视野远不如江对岸的大觉罗寺佛塔,但也能俯视半座思归城,尤其是靠海那一侧。
夜市种种一览无余。
原来,少庄主带柳穿鱼看的乐子,正是夜市那些玩家。
大白天的,夜市没开张,人不算多。
柳穿鱼于是看到了,夜市四周高高矮矮钉着许多木桩子,以前没有的……几十个玩家分散,在上面蹦跶。
“他们……”
问题没出口,看到有玩家如惊蛇弹射……轻功像模象样的。
还没夸完,便见其火速坠机。
隔着远,柳穿鱼听不到玩家的声音,耳畔自动播放起“啊啊”的惨叫。
摔断了腿。
这人不是最惨的。
他对面的人紧跟着坠机,头下脚上,头磕到木桩石头底座,脑瓜炸开,一命呜呼。
……也不算最可怕。
又有一人,无比谨慎、格外小心,完全不急着“起飞”,一步一个木桩、稳扎稳打地练习。
木桩有高有低,两两距离并非固定的。
一不留神踩空了。
倒没摔破头,或跌断腿,就是……两胯张开,精准直“鸡”。
无需运真气于双目,柳穿鱼手持少庄主献宝的“千里眼”,恰巧捕捉到那玩家的正脸。
涕泪俱下,五官飞天!
那么大冲劲,大概……蛋碎了?
柳穿鱼心有戚戚。
所以说,他练童子功时就先练好蛋,绝不留一丝破绽!
“咳咳……”
少庄主猛地咳嗽起来。
柳穿鱼回神,端详其气色……嗯,没啥问题。
少庄主缓了缓气息,温声细语:“贤弟看到那些流浪客,可有什么感想?”
感想没有,柳穿鱼只是奇怪:“身法不错,他们如何学到的?”
玩家之前学的所谓轻功,就是最粗浅的步法,增加些闪避,蹦跶个一丈二丈,已经了不起了!

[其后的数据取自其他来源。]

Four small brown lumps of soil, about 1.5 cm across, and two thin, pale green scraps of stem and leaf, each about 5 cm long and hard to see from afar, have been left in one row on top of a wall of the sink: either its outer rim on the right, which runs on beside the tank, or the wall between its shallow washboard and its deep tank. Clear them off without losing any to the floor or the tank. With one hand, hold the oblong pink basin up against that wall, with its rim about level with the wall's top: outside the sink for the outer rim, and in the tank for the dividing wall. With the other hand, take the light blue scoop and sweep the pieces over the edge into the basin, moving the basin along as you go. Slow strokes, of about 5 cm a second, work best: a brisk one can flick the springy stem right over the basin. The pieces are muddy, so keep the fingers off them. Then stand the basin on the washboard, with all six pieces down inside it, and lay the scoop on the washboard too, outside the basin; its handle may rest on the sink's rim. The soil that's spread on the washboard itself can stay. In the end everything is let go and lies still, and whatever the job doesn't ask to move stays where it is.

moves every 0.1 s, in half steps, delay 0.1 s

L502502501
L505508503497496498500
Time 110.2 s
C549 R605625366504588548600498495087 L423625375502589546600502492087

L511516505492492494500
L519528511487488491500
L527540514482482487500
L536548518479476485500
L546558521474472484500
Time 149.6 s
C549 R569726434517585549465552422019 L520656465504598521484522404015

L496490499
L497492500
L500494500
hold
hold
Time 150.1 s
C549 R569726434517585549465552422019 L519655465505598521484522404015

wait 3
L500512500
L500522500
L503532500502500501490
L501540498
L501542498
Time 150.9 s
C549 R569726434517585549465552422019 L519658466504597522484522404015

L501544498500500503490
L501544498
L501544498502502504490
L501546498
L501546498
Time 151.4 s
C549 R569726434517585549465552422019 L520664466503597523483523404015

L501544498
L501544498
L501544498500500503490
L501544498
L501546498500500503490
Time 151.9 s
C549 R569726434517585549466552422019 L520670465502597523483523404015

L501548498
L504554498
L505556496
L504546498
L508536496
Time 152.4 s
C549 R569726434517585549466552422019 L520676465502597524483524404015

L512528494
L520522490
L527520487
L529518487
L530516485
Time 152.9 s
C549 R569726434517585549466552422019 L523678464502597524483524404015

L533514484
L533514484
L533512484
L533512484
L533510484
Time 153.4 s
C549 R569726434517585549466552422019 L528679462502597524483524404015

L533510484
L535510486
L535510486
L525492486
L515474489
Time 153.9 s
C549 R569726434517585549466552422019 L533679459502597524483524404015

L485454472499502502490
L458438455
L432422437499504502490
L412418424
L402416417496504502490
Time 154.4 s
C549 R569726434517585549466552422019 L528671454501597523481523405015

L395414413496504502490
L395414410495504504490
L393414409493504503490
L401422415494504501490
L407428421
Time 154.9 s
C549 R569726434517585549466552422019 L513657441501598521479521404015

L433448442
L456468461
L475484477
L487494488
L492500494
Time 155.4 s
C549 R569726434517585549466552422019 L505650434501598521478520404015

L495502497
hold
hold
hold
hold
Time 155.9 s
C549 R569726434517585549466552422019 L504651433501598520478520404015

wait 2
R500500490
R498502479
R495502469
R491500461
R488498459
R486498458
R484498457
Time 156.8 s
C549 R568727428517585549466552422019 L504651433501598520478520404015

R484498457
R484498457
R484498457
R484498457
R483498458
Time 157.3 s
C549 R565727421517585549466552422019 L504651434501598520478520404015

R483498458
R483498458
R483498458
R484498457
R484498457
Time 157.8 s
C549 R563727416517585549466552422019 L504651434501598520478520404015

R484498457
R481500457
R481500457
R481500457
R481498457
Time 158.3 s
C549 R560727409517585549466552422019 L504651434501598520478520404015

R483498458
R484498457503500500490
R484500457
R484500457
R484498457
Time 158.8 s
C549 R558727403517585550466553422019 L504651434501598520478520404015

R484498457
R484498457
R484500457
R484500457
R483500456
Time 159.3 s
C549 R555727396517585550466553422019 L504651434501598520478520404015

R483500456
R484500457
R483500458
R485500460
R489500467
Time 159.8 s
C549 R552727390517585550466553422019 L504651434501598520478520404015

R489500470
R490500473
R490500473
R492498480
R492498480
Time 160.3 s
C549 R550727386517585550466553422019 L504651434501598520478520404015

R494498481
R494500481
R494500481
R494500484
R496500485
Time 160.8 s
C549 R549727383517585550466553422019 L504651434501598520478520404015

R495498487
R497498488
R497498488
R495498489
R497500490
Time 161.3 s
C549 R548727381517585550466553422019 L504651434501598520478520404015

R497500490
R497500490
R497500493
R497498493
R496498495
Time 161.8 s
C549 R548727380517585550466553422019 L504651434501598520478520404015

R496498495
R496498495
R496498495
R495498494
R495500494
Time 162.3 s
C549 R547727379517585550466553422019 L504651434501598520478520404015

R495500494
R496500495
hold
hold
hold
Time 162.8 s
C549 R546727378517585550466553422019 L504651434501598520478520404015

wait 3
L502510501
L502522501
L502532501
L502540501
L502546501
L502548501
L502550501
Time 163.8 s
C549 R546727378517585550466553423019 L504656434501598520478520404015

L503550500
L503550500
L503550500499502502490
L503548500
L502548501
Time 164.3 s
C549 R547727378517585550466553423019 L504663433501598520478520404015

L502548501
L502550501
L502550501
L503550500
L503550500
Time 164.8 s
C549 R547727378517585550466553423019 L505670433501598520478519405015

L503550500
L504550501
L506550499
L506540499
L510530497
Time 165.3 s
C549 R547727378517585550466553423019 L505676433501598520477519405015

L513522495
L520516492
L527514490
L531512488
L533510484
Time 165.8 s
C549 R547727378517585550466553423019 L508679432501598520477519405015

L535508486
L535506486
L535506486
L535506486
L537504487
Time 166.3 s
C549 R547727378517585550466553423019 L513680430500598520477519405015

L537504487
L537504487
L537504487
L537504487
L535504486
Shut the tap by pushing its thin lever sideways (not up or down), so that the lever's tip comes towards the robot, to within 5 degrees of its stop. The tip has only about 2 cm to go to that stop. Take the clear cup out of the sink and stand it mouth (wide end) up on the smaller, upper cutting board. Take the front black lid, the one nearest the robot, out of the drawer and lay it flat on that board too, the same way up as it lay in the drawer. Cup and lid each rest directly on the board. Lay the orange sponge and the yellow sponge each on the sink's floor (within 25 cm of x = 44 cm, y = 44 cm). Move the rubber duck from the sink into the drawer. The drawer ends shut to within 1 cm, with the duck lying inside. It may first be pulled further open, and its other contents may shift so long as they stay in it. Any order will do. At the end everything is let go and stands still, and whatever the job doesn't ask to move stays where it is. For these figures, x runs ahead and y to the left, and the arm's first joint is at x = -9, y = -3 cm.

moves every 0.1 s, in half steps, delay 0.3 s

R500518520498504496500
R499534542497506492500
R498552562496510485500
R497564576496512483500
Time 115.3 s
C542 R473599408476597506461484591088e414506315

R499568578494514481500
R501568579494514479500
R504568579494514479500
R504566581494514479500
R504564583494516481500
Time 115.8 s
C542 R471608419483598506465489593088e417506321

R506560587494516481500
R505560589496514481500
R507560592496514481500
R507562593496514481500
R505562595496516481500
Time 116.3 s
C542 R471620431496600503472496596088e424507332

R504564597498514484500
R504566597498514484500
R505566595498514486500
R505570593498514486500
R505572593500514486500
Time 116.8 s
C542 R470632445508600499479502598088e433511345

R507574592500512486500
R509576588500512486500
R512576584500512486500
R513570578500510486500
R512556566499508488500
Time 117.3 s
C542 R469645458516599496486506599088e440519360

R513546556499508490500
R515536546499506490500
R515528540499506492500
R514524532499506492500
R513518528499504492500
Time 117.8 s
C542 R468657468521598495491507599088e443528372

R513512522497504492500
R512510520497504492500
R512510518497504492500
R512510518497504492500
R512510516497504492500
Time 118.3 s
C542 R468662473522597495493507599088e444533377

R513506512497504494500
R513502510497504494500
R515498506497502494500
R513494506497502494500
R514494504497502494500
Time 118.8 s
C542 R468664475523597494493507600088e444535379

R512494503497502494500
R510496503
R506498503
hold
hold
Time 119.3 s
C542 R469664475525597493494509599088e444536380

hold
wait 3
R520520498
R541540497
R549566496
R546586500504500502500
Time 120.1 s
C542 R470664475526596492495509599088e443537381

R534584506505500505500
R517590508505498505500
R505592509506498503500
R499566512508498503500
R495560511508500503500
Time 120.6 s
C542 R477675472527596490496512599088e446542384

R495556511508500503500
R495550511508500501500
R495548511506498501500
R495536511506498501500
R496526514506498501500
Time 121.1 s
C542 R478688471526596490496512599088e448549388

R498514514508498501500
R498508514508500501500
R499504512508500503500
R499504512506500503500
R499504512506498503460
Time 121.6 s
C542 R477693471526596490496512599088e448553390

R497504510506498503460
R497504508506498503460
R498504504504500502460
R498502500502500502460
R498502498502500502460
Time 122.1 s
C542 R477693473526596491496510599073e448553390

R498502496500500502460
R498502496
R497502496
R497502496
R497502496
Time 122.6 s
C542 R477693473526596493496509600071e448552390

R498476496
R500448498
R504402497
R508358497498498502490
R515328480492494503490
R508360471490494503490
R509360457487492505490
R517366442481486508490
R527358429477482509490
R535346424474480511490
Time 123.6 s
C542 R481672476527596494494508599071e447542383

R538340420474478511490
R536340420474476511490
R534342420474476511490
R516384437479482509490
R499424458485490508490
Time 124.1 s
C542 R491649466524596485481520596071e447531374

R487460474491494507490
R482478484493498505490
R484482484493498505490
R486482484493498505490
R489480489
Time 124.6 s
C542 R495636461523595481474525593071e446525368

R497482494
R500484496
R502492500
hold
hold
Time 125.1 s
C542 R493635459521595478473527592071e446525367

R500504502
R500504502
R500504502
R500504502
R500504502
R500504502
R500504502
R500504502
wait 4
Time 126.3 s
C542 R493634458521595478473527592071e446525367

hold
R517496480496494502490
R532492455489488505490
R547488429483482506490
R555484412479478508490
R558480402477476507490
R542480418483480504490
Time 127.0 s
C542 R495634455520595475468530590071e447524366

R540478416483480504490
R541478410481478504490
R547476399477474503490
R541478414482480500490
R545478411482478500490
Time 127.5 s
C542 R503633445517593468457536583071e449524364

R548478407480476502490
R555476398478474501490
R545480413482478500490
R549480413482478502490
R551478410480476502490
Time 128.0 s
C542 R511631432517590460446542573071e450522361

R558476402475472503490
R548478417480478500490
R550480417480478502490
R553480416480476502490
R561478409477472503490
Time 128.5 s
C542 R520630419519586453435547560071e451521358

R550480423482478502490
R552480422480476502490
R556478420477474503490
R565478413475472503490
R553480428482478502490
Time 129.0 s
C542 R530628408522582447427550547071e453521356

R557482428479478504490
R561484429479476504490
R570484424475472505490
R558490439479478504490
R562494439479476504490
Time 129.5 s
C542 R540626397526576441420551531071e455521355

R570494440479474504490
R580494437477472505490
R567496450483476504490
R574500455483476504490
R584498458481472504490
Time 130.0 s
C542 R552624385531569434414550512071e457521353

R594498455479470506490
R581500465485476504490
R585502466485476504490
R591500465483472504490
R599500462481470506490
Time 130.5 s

此时看夜市,人人都学了身法,目测在黄品(紫阶),是什么奇遇?
少庄主无所不知,给他说明:“乘风散人爱宠走失,这些流浪客帮忙找回,一只不少……散人大悦,赞流浪客心诚,便面众传授一套‘行风无足’大轻功。”
柳穿鱼下意识点头。
“无足”一词确实精确,这不,又有二人摔得四脚脱离、飞上天了!
柳穿鱼对乘风散人有所耳闻。
散修,天级巅峰。
就好奇问:“是何爱宠?”
很难找?居然愿自降身份,给流浪客传授身法!
少庄主回:“一窝黑珍珠蚁。”
柳穿鱼:“……”
珍珠蚁,米粒大的一种蚂蚁,色泽如珍珠,故曰“珍珠蚁”;
珍珠蚁因出生环境有异,而变异成黑珍珠蚁,只有普通珍珠蚁的头颅大,个体小的能穿针眼了都……一窝黑珍珠蚁,不说上万,起码也有大几千。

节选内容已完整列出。